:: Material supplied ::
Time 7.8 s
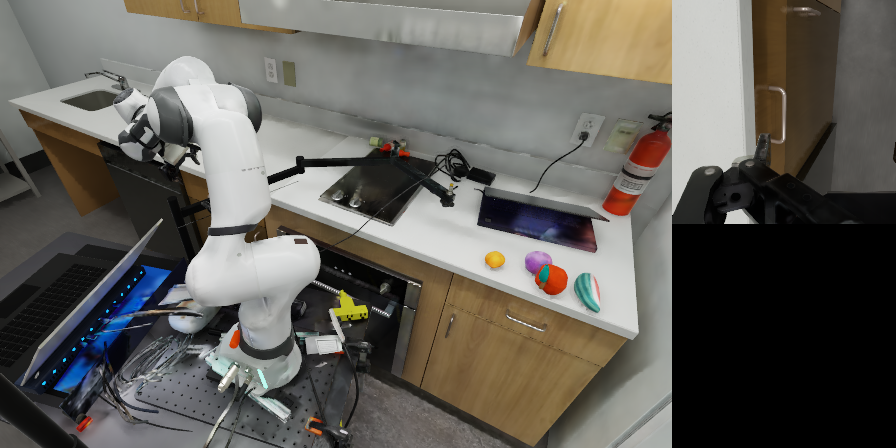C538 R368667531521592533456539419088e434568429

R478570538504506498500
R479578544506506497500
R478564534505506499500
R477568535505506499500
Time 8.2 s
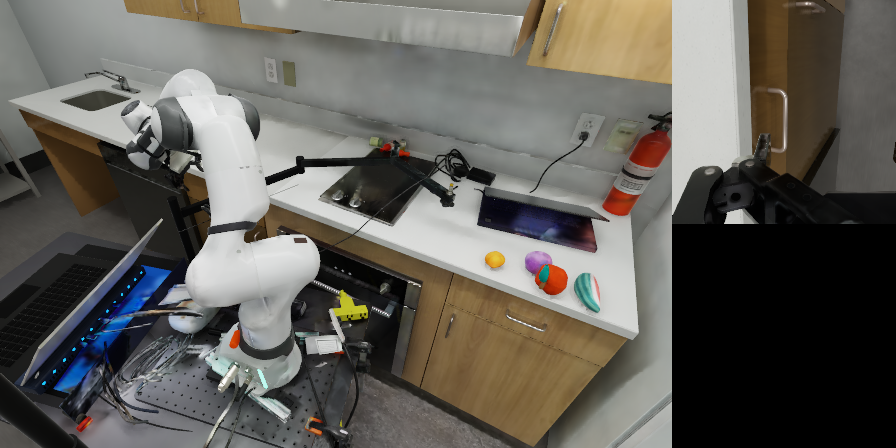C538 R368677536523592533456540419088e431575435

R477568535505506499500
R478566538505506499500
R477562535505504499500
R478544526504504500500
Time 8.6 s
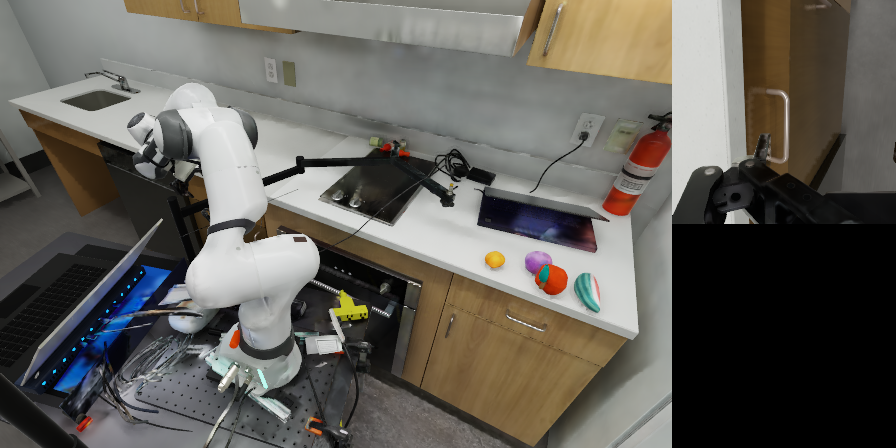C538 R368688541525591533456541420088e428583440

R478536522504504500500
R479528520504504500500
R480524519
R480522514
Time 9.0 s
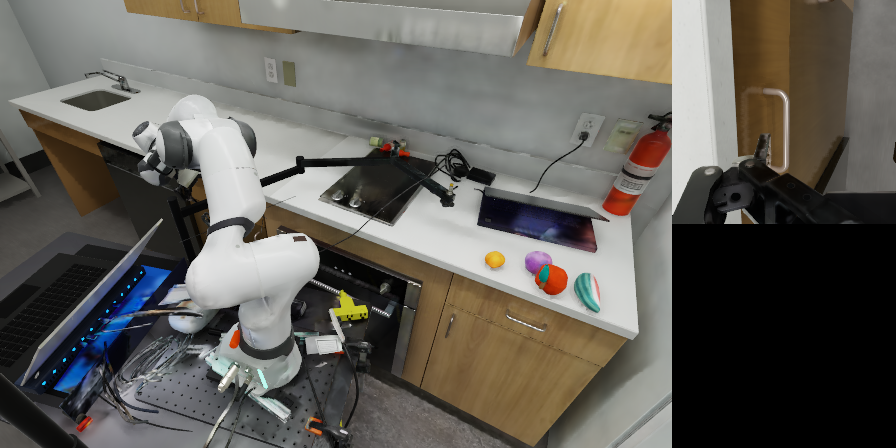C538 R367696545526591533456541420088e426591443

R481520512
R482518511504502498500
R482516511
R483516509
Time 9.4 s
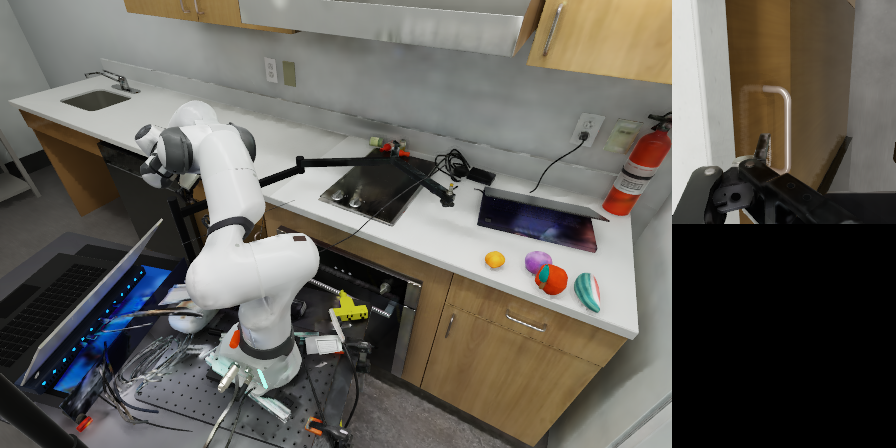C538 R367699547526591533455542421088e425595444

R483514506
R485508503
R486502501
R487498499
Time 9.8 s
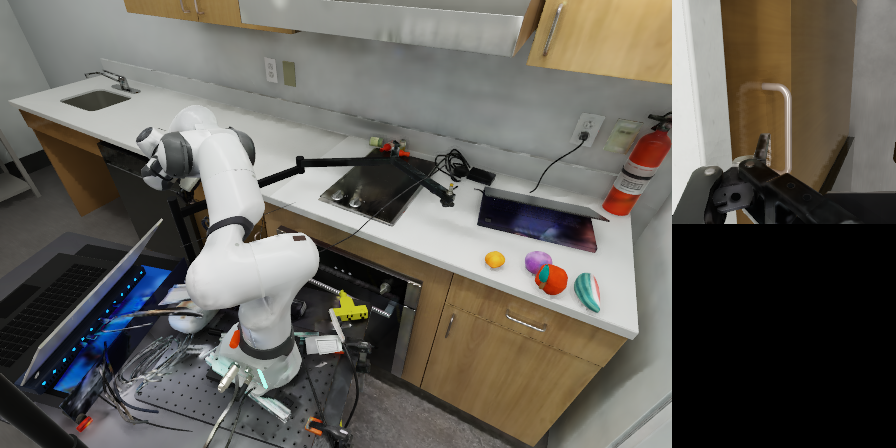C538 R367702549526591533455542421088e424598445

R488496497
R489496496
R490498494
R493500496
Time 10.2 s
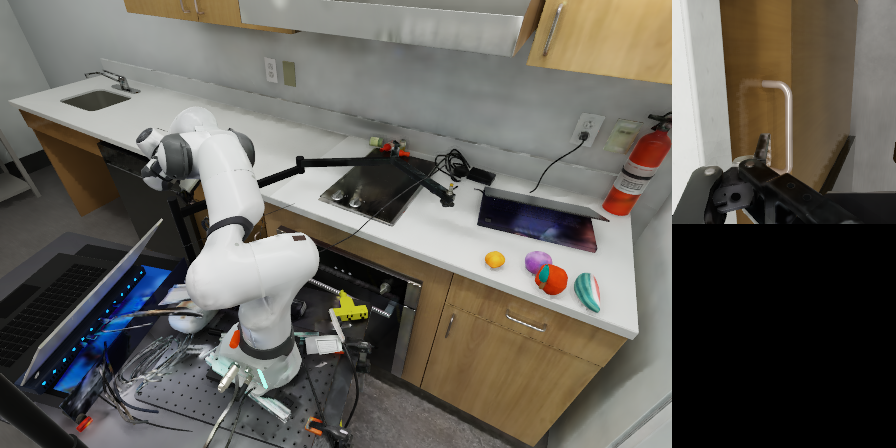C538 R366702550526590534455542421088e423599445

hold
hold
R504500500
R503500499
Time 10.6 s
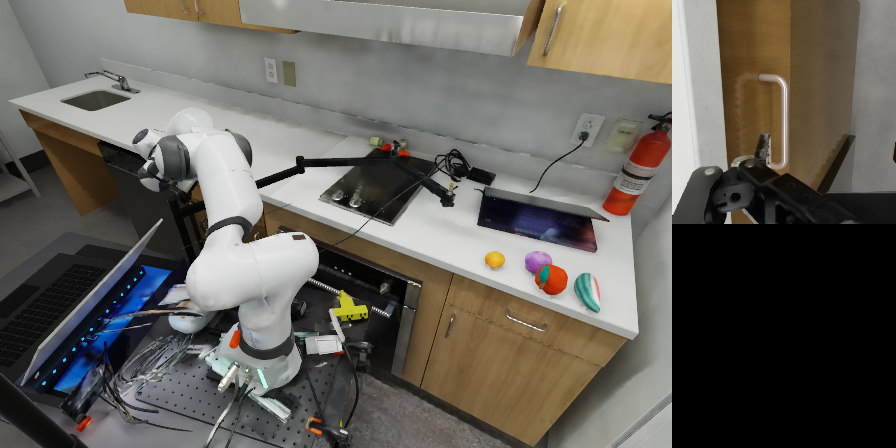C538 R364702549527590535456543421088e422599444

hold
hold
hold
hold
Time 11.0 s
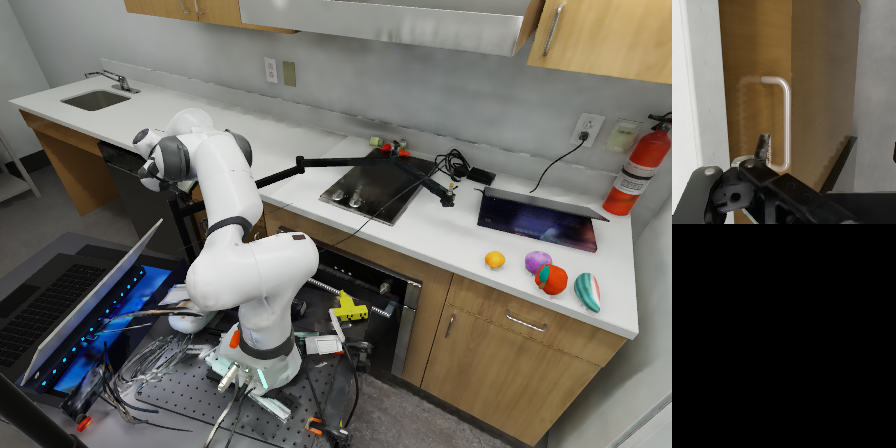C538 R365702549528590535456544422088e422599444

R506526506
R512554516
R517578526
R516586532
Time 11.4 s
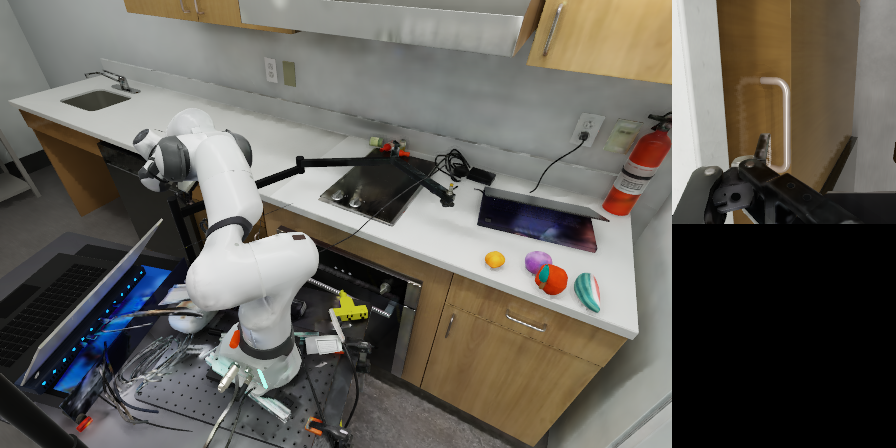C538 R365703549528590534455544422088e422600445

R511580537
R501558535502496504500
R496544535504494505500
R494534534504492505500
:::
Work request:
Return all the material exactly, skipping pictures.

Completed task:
Time 7.8 s
C538 R368667531521592533456539419088e434568429

R478570538504506498500
R479578544506506497500
R478564534505506499500
R477568535505506499500
Time 8.2 s
C538 R368677536523592533456540419088e431575435

R477568535505506499500
R478566538505506499500
R477562535505504499500
R478544526504504500500
Time 8.6 s
C538 R368688541525591533456541420088e428583440

R478536522504504500500
R479528520504504500500
R480524519
R480522514
Time 9.0 s
C538 R367696545526591533456541420088e426591443

R481520512
R482518511504502498500
R482516511
R483516509
Time 9.4 s
C538 R367699547526591533455542421088e425595444

R483514506
R485508503
R486502501
R487498499
Time 9.8 s
C538 R367702549526591533455542421088e424598445

R488496497
R489496496
R490498494
R493500496
Time 10.2 s
C538 R366702550526590534455542421088e423599445

hold
hold
R504500500
R503500499
Time 10.6 s
C538 R364702549527590535456543421088e422599444

hold
hold
hold
hold
Time 11.0 s
C538 R365702549528590535456544422088e422599444

R506526506
R512554516
R517578526
R516586532
Time 11.4 s
C538 R365703549528590534455544422088e422600445

R511580537
R501558535502496504500
R496544535504494505500
R494534534504492505500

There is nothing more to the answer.